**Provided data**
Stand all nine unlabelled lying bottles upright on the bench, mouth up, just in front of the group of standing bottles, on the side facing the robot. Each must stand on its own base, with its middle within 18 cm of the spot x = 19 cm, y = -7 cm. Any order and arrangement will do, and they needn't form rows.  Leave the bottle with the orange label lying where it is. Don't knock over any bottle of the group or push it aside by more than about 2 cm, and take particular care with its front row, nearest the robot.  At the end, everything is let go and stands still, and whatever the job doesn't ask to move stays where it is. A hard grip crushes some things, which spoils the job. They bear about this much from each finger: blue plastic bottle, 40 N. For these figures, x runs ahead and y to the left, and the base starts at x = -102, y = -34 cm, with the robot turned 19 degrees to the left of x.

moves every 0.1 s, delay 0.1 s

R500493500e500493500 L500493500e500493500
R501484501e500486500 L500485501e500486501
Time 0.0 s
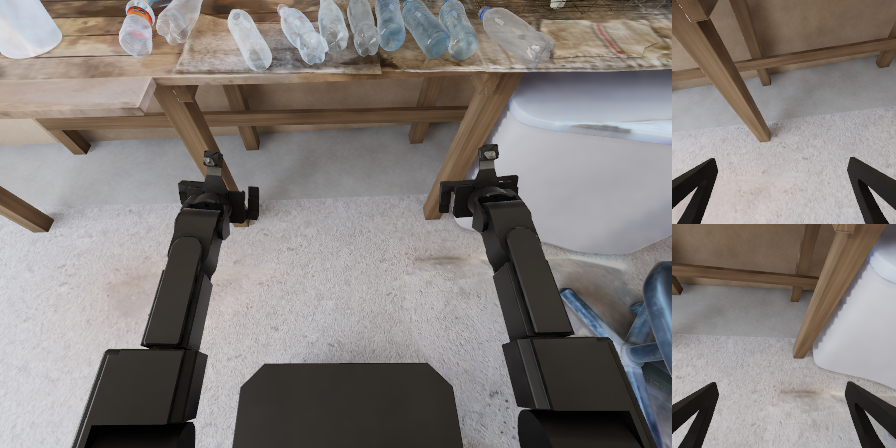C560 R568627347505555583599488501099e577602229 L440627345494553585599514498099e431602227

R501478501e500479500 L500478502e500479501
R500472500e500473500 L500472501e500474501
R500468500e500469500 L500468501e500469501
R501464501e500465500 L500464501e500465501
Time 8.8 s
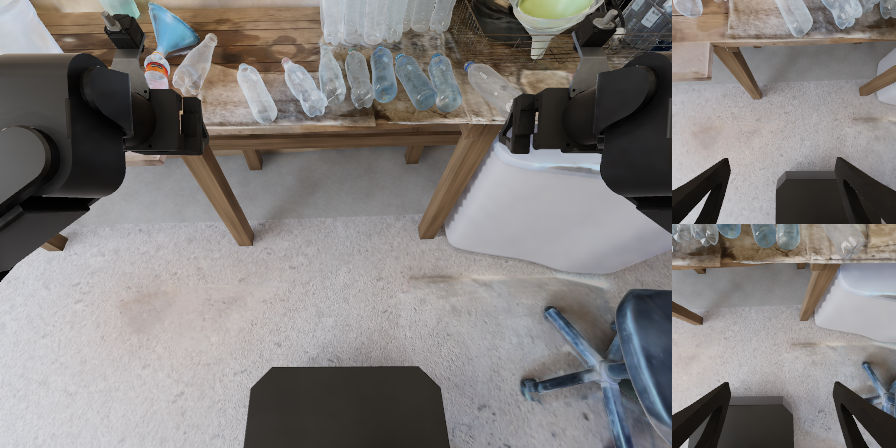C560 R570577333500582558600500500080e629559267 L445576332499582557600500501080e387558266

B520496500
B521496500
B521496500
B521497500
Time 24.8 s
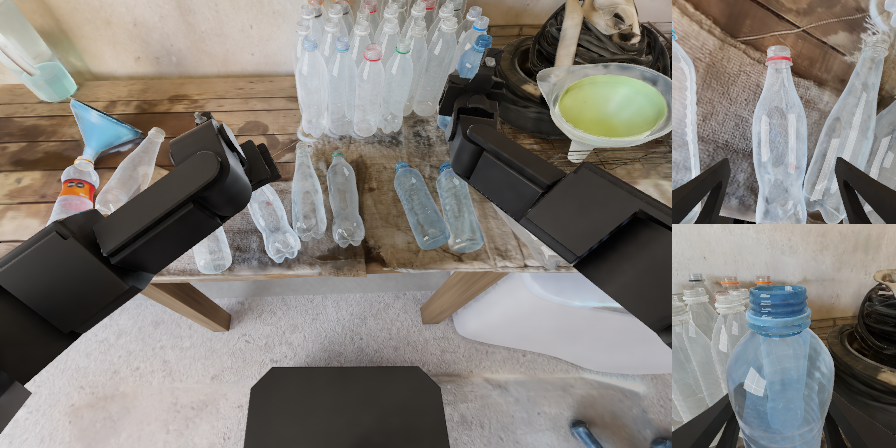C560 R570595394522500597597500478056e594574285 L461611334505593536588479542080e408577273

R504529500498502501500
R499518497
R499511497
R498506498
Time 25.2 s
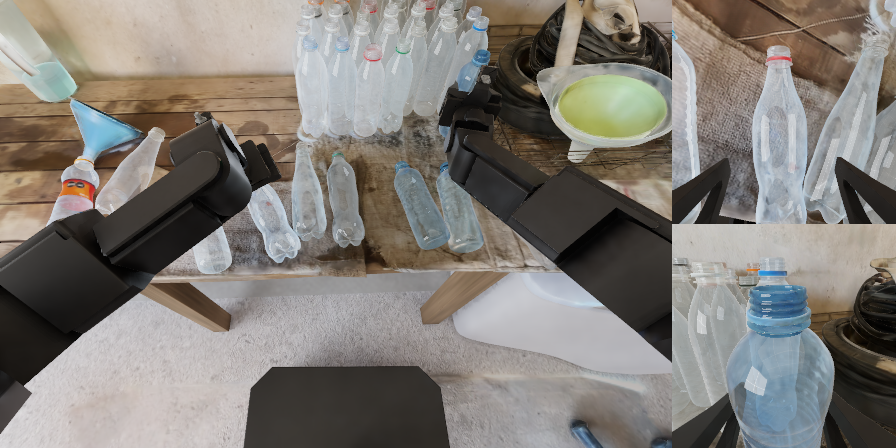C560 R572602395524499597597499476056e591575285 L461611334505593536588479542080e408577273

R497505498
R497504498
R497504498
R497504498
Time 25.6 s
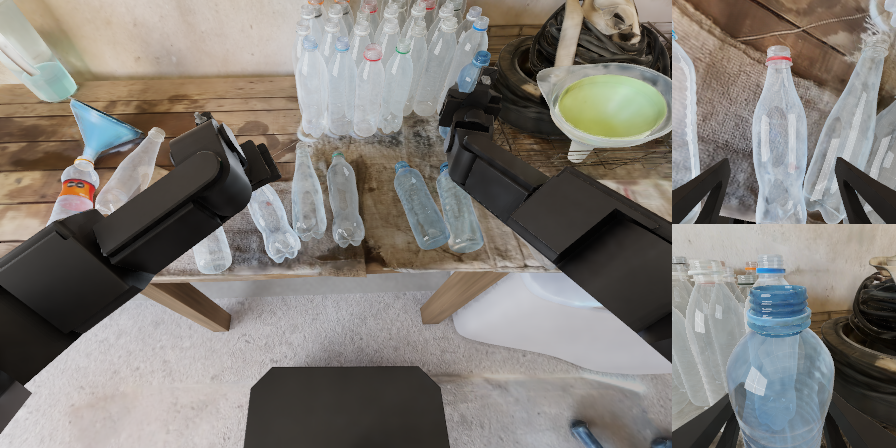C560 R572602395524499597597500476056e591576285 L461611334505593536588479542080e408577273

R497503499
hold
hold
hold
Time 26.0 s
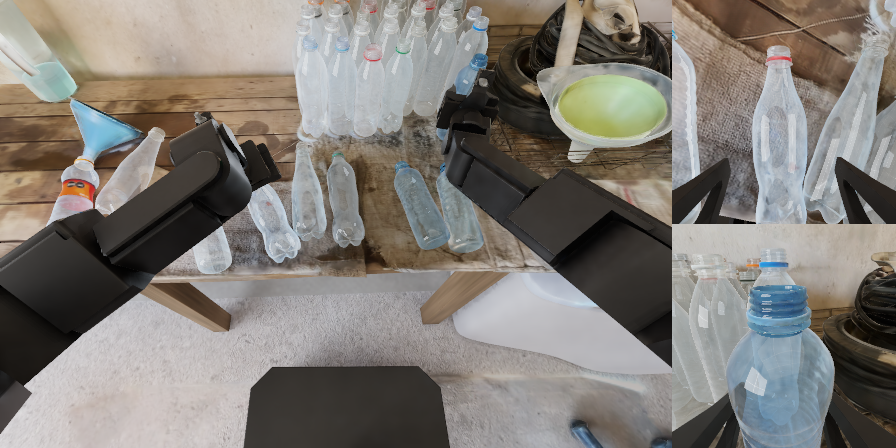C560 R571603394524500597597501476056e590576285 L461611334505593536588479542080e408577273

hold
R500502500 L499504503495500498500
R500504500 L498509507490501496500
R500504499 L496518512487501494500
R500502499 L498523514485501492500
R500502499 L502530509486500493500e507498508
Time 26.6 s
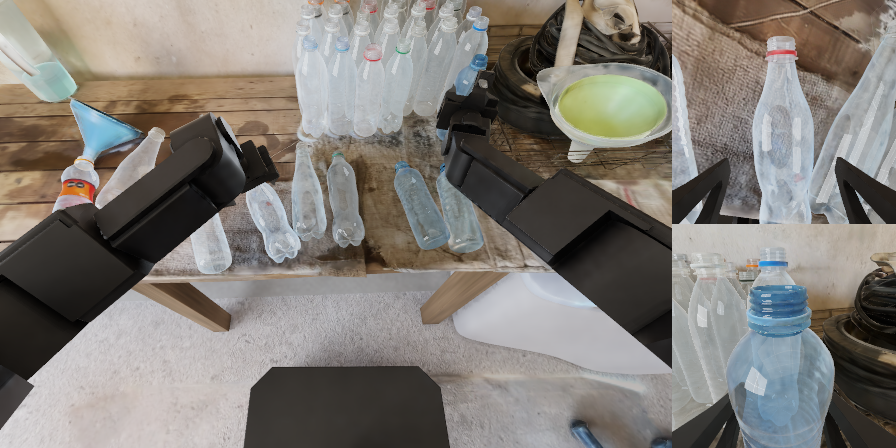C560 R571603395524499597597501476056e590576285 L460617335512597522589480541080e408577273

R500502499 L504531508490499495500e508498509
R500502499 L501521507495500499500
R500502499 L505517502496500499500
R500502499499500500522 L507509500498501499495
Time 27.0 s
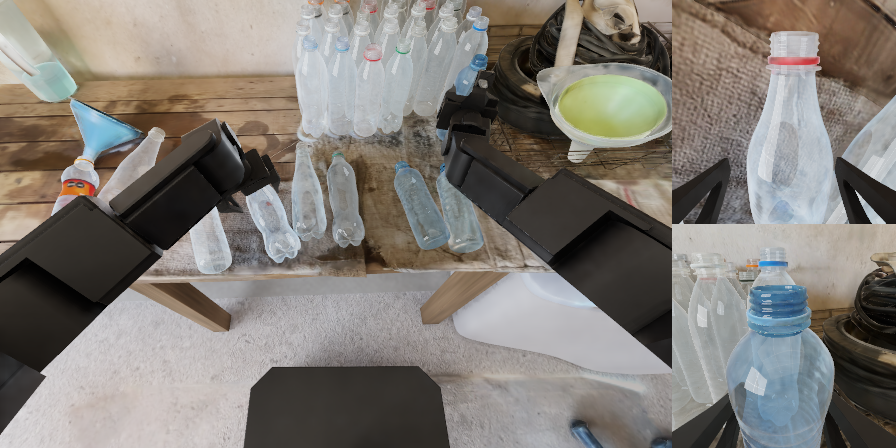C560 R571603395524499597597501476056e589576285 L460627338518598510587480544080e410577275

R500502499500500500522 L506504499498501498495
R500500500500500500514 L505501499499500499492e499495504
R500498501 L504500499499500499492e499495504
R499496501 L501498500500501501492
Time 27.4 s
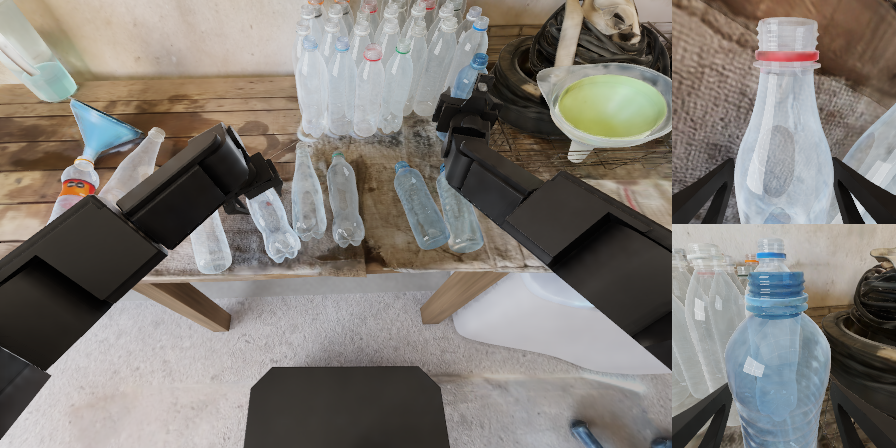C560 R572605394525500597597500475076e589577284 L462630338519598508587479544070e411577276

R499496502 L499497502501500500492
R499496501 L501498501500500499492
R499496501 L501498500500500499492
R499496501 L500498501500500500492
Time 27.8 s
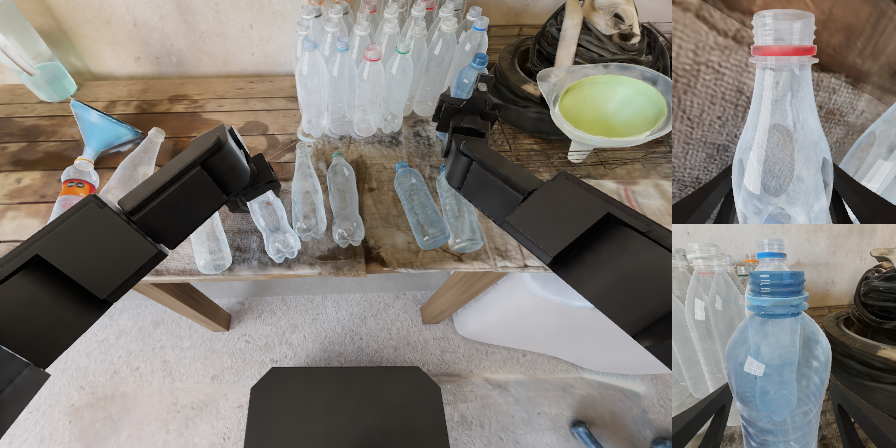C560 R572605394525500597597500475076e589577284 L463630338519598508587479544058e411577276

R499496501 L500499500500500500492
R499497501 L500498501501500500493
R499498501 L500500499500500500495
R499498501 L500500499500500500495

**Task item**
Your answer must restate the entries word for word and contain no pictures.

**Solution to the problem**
Stand all nine unlabelled lying bottles upright on the bench, mouth up, just in front of the group of standing bottles, on the side facing the robot. Each must stand on its own base, with its middle within 18 cm of the spot x = 19 cm, y = -7 cm. Any order and arrangement will do, and they needn't form rows.  Leave the bottle with the orange label lying where it is. Don't knock over any bottle of the group or push it aside by more than about 2 cm, and take particular care with its front row, nearest the robot.  At the end, everything is let go and stands still, and whatever the job doesn't ask to move stays where it is. A hard grip crushes some things, which spoils the job. They bear about this much from each finger: blue plastic bottle, 40 N. For these figures, x runs ahead and y to the left, and the base starts at x = -102, y = -34 cm, with the robot turned 19 degrees to the left of x.

moves every 0.1 s, delay 0.1 s

R500493500e500493500 L500493500e500493500
R501484501e500486500 L500485501e500486501
Time 0.0 s
C560 R568627347505555583599488501099e577602229 L440627345494553585599514498099e431602227

R501478501e500479500 L500478502e500479501
R500472500e500473500 L500472501e500474501
R500468500e500469500 L500468501e500469501
R501464501e500465500 L500464501e500465501
Time 8.8 s
C560 R570577333500582558600500500080e629559267 L445576332499582557600500501080e387558266

B520496500
B521496500
B521496500
B521497500
Time 24.8 s
C560 R570595394522500597597500478056e594574285 L461611334505593536588479542080e408577273

R504529500498502501500
R499518497
R499511497
R498506498
Time 25.2 s
C560 R572602395524499597597499476056e591575285 L461611334505593536588479542080e408577273

R497505498
R497504498
R497504498
R497504498
Time 25.6 s
C560 R572602395524499597597500476056e591576285 L461611334505593536588479542080e408577273

R497503499
hold
hold
hold
Time 26.0 s
C560 R571603394524500597597501476056e590576285 L461611334505593536588479542080e408577273

hold
R500502500 L499504503495500498500
R500504500 L498509507490501496500
R500504499 L496518512487501494500
R500502499 L498523514485501492500
R500502499 L502530509486500493500e507498508
Time 26.6 s
C560 R571603395524499597597501476056e590576285 L460617335512597522589480541080e408577273

R500502499 L504531508490499495500e508498509
R500502499 L501521507495500499500
R500502499 L505517502496500499500
R500502499499500500522 L507509500498501499495
Time 27.0 s
C560 R571603395524499597597501476056e589576285 L460627338518598510587480544080e410577275

R500502499500500500522 L506504499498501498495
R500500500500500500514 L505501499499500499492e499495504
R500498501 L504500499499500499492e499495504
R499496501 L501498500500501501492
Time 27.4 s
C560 R572605394525500597597500475076e589577284 L462630338519598508587479544070e411577276

R499496502 L499497502501500500492
R499496501 L501498501500500499492
R499496501 L501498500500500499492
R499496501 L500498501500500500492
Time 27.8 s
C560 R572605394525500597597500475076e589577284 L463630338519598508587479544058e411577276

R499496501 L500499500500500500492
R499497501 L500498501501500500493
R499498501 L500500499500500500495
R499498501 L500500499500500500495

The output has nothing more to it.